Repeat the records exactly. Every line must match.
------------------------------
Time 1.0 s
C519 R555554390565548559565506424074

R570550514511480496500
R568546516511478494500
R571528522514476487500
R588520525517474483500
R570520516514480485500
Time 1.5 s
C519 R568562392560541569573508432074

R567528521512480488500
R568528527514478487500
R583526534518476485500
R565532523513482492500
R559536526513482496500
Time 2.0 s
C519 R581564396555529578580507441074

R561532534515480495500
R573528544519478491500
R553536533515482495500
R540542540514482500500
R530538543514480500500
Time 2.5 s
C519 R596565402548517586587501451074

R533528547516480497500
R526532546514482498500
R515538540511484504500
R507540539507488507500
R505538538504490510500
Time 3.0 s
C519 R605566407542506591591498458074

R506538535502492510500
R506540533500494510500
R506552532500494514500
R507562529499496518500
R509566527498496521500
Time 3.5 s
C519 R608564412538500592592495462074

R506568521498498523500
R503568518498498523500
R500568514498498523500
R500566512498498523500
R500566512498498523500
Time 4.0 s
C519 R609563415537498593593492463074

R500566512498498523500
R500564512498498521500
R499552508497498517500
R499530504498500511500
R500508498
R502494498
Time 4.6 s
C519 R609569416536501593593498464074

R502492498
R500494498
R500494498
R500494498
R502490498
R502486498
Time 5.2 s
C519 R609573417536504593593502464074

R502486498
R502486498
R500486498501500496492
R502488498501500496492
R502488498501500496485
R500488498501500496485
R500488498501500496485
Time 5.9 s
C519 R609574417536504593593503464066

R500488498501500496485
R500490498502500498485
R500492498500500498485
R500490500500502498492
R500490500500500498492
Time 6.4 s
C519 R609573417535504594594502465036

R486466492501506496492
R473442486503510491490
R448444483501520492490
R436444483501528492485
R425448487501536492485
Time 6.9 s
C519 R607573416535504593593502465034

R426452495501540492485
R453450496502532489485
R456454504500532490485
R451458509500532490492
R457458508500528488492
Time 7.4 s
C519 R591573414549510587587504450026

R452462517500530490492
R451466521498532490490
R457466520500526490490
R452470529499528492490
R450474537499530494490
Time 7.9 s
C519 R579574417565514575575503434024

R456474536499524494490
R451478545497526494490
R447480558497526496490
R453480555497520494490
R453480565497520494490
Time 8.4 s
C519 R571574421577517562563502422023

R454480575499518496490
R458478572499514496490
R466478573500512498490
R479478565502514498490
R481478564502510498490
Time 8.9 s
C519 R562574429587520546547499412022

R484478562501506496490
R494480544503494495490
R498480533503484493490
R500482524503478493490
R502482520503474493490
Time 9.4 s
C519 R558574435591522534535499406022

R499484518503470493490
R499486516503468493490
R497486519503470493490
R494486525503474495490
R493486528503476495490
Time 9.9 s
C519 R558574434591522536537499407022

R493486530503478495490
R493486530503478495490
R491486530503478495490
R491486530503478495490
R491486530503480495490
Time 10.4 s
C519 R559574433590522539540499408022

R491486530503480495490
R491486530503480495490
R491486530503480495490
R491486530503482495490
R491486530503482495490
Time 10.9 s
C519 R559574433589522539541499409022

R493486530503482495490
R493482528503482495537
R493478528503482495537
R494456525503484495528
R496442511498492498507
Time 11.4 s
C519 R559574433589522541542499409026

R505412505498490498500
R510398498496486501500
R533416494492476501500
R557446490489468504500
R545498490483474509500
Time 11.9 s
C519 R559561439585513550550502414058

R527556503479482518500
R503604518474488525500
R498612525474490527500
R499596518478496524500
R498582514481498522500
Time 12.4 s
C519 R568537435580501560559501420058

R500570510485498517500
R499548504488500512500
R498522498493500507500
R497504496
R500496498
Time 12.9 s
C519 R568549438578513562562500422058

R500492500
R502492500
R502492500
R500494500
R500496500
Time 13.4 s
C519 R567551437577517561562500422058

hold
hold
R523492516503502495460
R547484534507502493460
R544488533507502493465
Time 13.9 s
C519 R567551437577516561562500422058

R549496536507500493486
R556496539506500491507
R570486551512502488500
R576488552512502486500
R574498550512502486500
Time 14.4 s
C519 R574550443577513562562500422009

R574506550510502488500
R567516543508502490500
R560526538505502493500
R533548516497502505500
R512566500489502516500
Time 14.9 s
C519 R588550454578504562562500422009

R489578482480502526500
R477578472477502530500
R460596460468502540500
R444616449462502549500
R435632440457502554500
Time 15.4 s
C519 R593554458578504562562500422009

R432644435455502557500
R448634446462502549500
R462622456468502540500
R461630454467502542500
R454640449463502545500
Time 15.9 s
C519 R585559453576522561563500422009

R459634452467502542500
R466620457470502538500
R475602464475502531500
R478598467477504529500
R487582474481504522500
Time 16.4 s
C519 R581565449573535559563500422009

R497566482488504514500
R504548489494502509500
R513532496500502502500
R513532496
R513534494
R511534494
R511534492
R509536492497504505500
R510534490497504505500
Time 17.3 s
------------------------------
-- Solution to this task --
Time 1.0 s
C519 R555554390565548559565506424074

R570550514511480496500
R568546516511478494500
R571528522514476487500
R588520525517474483500
R570520516514480485500
Time 1.5 s
C519 R568562392560541569573508432074

R567528521512480488500
R568528527514478487500
R583526534518476485500
R565532523513482492500
R559536526513482496500
Time 2.0 s
C519 R581564396555529578580507441074

R561532534515480495500
R573528544519478491500
R553536533515482495500
R540542540514482500500
R530538543514480500500
Time 2.5 s
C519 R596565402548517586587501451074

R533528547516480497500
R526532546514482498500
R515538540511484504500
R507540539507488507500
R505538538504490510500
Time 3.0 s
C519 R605566407542506591591498458074

R506538535502492510500
R506540533500494510500
R506552532500494514500
R507562529499496518500
R509566527498496521500
Time 3.5 s
C519 R608564412538500592592495462074

R506568521498498523500
R503568518498498523500
R500568514498498523500
R500566512498498523500
R500566512498498523500
Time 4.0 s
C519 R609563415537498593593492463074

R500566512498498523500
R500564512498498521500
R499552508497498517500
R499530504498500511500
R500508498
R502494498
Time 4.6 s
C519 R609569416536501593593498464074

R502492498
R500494498
R500494498
R500494498
R502490498
R502486498
Time 5.2 s
C519 R609573417536504593593502464074

R502486498
R502486498
R500486498501500496492
R502488498501500496492
R502488498501500496485
R500488498501500496485
R500488498501500496485
Time 5.9 s
C519 R609574417536504593593503464066

R500488498501500496485
R500490498502500498485
R500492498500500498485
R500490500500502498492
R500490500500500498492
Time 6.4 s
C519 R609573417535504594594502465036

R486466492501506496492
R473442486503510491490
R448444483501520492490
R436444483501528492485
R425448487501536492485
Time 6.9 s
C519 R607573416535504593593502465034

R426452495501540492485
R453450496502532489485
R456454504500532490485
R451458509500532490492
R457458508500528488492
Time 7.4 s
C519 R591573414549510587587504450026

R452462517500530490492
R451466521498532490490
R457466520500526490490
R452470529499528492490
R450474537499530494490
Time 7.9 s
C519 R579574417565514575575503434024

R456474536499524494490
R451478545497526494490
R447480558497526496490
R453480555497520494490
R453480565497520494490
Time 8.4 s
C519 R571574421577517562563502422023

R454480575499518496490
R458478572499514496490
R466478573500512498490
R479478565502514498490
R481478564502510498490
Time 8.9 s
C519 R562574429587520546547499412022

R484478562501506496490
R494480544503494495490
R498480533503484493490
R500482524503478493490
R502482520503474493490
Time 9.4 s
C519 R558574435591522534535499406022

R499484518503470493490
R499486516503468493490
R497486519503470493490
R494486525503474495490
R493486528503476495490
Time 9.9 s
C519 R558574434591522536537499407022

R493486530503478495490
R493486530503478495490
R491486530503478495490
R491486530503478495490
R491486530503480495490
Time 10.4 s
C519 R559574433590522539540499408022

R491486530503480495490
R491486530503480495490
R491486530503480495490
R491486530503482495490
R491486530503482495490
Time 10.9 s
C519 R559574433589522539541499409022

R493486530503482495490
R493482528503482495537
R493478528503482495537
R494456525503484495528
R496442511498492498507
Time 11.4 s
C519 R559574433589522541542499409026

R505412505498490498500
R510398498496486501500
R533416494492476501500
R557446490489468504500
R545498490483474509500
Time 11.9 s
C519 R559561439585513550550502414058

R527556503479482518500
R503604518474488525500
R498612525474490527500
R499596518478496524500
R498582514481498522500
Time 12.4 s
C519 R568537435580501560559501420058

R500570510485498517500
R499548504488500512500
R498522498493500507500
R497504496
R500496498
Time 12.9 s
C519 R568549438578513562562500422058

R500492500
R502492500
R502492500
R500494500
R500496500
Time 13.4 s
C519 R567551437577517561562500422058

hold
hold
R523492516503502495460
R547484534507502493460
R544488533507502493465
Time 13.9 s
C519 R567551437577516561562500422058

R549496536507500493486
R556496539506500491507
R570486551512502488500
R576488552512502486500
R574498550512502486500
Time 14.4 s
C519 R574550443577513562562500422009

R574506550510502488500
R567516543508502490500
R560526538505502493500
R533548516497502505500
R512566500489502516500
Time 14.9 s
C519 R588550454578504562562500422009

R489578482480502526500
R477578472477502530500
R460596460468502540500
R444616449462502549500
R435632440457502554500
Time 15.4 s
C519 R593554458578504562562500422009

R432644435455502557500
R448634446462502549500
R462622456468502540500
R461630454467502542500
R454640449463502545500
Time 15.9 s
C519 R585559453576522561563500422009

R459634452467502542500
R466620457470502538500
R475602464475502531500
R478598467477504529500
R487582474481504522500
Time 16.4 s
C519 R581565449573535559563500422009

R497566482488504514500
R504548489494502509500
R513532496500502502500
R513532496
R513534494
R511534494
R511534492
R509536492497504505500
R510534490497504505500
Time 17.3 s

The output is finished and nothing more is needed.